NOTE-If he is asking you to do something that is immoral or illegal, this is an exception, do not take part and consult the next available trustworthy person in your life. Also if he is making a decision that will harm your family, you are allowed to provide or seek protection.
The hardest part for me when I first came to the realization that I needed to submit myself to Ben was that I didn’t know if I could trust him to make all of the right decisions, because obviously he isn’t perfect. I was quickly reminded by the Holy Spirit, that he put Ben into my life, and if I were to do my job as a Godly woman, and submit to my husband, he would be sure to lead Ben in a righteous way, this would be my blessing. It may not be the first time you submit, and it may not be the second time before you notice change. It may take years for you to constantly take the biblical high road before you feel progress, but God will pull on your husband, this is a fact, he will reward you for your obedience, and if you need to hear it from God himself, read 1 Peter 3:1 (Wives, likewise, be submissive to your own husbands, that even if some do not obey the word, they, without a word, may be won by the conduct of their wives ) If you don’t believe that your husband is spiritually educated enough to make sound decisions, or he doesn’t have as strong a faith as you do, or he doesn’t make decisions like Christ would, let this verse be your guiding light. The calling to bring your husband closer to the Lord is YOURS. It is through your continued obedience and respect that he will come to know God. It is the reason that you have been put into his life, to HELP him, and SERVE him. May this verse rock your world, may it make you uncomfortable, and make you squirm. It is the truth, and it goes against most everything we have witnessed in our lives, but it is right, and true, and it is how I want to live my life, it is how I want to set example for my daughter, future children, and all people that I encounter. Changing your ways may be one of the hardest tasks that you face in the coming years, but it is necessary, it is good, and it is beautiful.
1. Readings: Chapter 5 and 6 of our book (Pages 67-89): A Heart That Serves, and A Heart that Follows
2. Activity: I want you to write your own heartfelt prayer this week, that you will learn to whisper to God as soon as your day begins anew. This prayer will uplift you, and give you the strength to serve your husband before yourself (or serve your family/anyone you come in contact with that day before yourself). It will be sentimental, and personal, and it does not have to sound scholarly one bit! It is what makes sense to you, and what guides your day in a fruitful way. Once your prayer is written, keep it near your bed, and speak your beautiful words every morning. Blessings are sure to follow!
I will share my morning prayer with you for an example:
Lord, please give Ben the discretion to make the best decisions for his family that mirror your will, and give me peace to fully trust his heart in order to serve him according to your Word. In your name I pray, Amen.
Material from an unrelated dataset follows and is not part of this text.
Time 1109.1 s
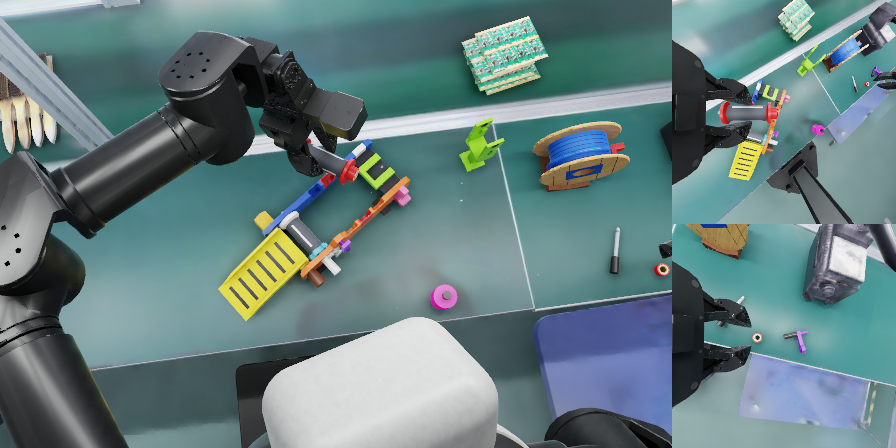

And while you’re at it, please water your plant too this week
3. Verse for memorization: 1 Peter 3:1
Wives, likewise, be submissive to your own husbands,that even if some do not obey the word, they, without a word, may be won by the conduct of their wives
(NKJV-New King James Version)
Download for picture is here
I chose this verse because I think it so profound in our lives as wives. I think that it is an answer to a cry that many of us have. I think that pride and fear are the two things that keep us from following our husbands the way that Christ wants us to, and I think that this verse should find its way into our hearts to remove that fear. It should remind us that our obedience will not only please God, it will also bring our husbands to God. God does not fail us, and he will not fail you in your quest to be a woman after his heart.
4. Discussion Questions: I will offer 1 topic for this week, to start off our virtual discussions below. Notice the change from questions, which makes some people uncomfortable, I’ve found.
Our topic of discussion will be:
Ways in which we can learn to be more obedient to our husbands, and ultimately to the Lord.